Let M be an oriented n-dimensional manifold. We study
the causal relations between the wave fronts W_1 and
W_2 that originated at some points of M. We introduce a
numerical topological invariant CR(W_1, W_2) (the so-
called causality relation invariant) that, in particular,
gives the algebraic number of times the wave front W_1
passed through the point that was the source of W_2
before the front W_2 originated. This invariant can be
easily calculated from the current picture of wave fronts
on M without the knowledge of the propagation law for the
wave fronts. Moreover, in fact we even do not need to know
the topology of M outside of a part P of M such
that W_1 and W_2 are null-homotopic in P.

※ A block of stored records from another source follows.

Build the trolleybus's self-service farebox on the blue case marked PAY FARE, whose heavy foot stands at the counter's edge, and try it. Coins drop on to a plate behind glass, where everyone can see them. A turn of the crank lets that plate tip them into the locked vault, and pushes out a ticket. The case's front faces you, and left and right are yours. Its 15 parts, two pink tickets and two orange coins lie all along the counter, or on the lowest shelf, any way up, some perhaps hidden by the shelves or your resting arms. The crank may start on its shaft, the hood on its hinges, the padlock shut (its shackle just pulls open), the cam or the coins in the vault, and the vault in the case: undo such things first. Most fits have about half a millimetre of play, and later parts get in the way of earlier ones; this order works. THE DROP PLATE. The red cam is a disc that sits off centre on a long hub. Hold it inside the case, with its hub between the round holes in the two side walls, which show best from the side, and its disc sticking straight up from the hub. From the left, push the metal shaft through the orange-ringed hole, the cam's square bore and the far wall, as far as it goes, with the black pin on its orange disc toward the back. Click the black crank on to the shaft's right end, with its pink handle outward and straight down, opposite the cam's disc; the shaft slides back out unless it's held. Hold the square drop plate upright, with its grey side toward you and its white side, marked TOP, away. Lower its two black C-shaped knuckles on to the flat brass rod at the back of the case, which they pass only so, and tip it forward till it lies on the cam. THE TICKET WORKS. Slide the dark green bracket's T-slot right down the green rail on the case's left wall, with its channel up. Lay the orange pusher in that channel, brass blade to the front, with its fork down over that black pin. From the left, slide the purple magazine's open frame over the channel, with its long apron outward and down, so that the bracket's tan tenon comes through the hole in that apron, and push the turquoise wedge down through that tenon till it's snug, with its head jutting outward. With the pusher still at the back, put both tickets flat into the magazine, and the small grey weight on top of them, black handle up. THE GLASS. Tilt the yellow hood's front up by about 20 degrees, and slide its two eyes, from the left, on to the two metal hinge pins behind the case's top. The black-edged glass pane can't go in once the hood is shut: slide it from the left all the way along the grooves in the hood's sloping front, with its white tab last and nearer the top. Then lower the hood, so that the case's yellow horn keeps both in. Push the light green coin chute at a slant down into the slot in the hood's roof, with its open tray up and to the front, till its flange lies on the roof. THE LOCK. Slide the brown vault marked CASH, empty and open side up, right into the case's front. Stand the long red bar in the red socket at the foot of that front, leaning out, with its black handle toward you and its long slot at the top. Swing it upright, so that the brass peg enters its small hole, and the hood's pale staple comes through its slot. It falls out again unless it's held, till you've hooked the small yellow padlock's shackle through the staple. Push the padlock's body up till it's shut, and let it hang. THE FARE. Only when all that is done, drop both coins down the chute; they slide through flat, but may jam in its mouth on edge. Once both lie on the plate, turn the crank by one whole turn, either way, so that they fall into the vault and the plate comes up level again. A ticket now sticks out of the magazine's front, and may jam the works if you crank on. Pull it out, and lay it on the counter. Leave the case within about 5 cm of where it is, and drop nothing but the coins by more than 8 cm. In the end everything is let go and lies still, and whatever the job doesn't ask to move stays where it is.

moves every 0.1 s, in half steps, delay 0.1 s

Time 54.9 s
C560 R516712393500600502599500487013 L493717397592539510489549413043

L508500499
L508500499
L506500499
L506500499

We also construct the Affine winding number invariant
win which is the generalization of the winding number to
the case of nonzero-homologous shapes and manifolds other
than R^2. The win invariant gives the algebraic number
of times the wave front has passed through a given point
between two different time moments without the knowledge of
the wave front propagation law.
The invariants described above are particular cases of the
general affine linking invariant al of nonzero homologous
submanifolds N_1 and N_2 in M introduced by us. To
construct al we introduce a new pairing on the bordism
groups of space of mappings of N_1 and N_2 into M.
For the case N_1=N_2=S^1 this pairing can be regarded as
an analog of the string-homology pairing constructed by
Chas and Sullivan, and it is a generalization of the
Goldman Lie bracket.

Sam Lomonaco
A map phi:A->S from a group group A to a set S is said to have hidden subgroup
Structure if there exists a subgroup K (called a hidden subgroup) and an injection
iota: A/K -> S such that phi = iota composed with nu, where nu:A -> A/K is the
natural map.
We show how Shor’s quantum factoring algorithm can be viewed as a quantum hidden
subgroup (QHS) algorithm. We then show how to create QHS
algorithms on a variety of groups, including the additive group of reals,
and the circle (i.e., the additive group of reals mod 1).
Finally we discuss a QHS algorithm for functional integrals, which is highly speculative.
The algorithm, in the spirit of Feynman, is based on functional integrals whose existence
is difficult to determine, let alone approximate. However, in the light of Witten's
functional integral approach to the knot invariants, this algorithm has the advantage
of suggesting a possible approach toward the development of a QHS algorithm for
the Jones polynomial.
This work is in collabration with Lou Kauffman
This paper can be found at the URL:
http://xxx.lanl.gov/abs/quant-ph/0304084..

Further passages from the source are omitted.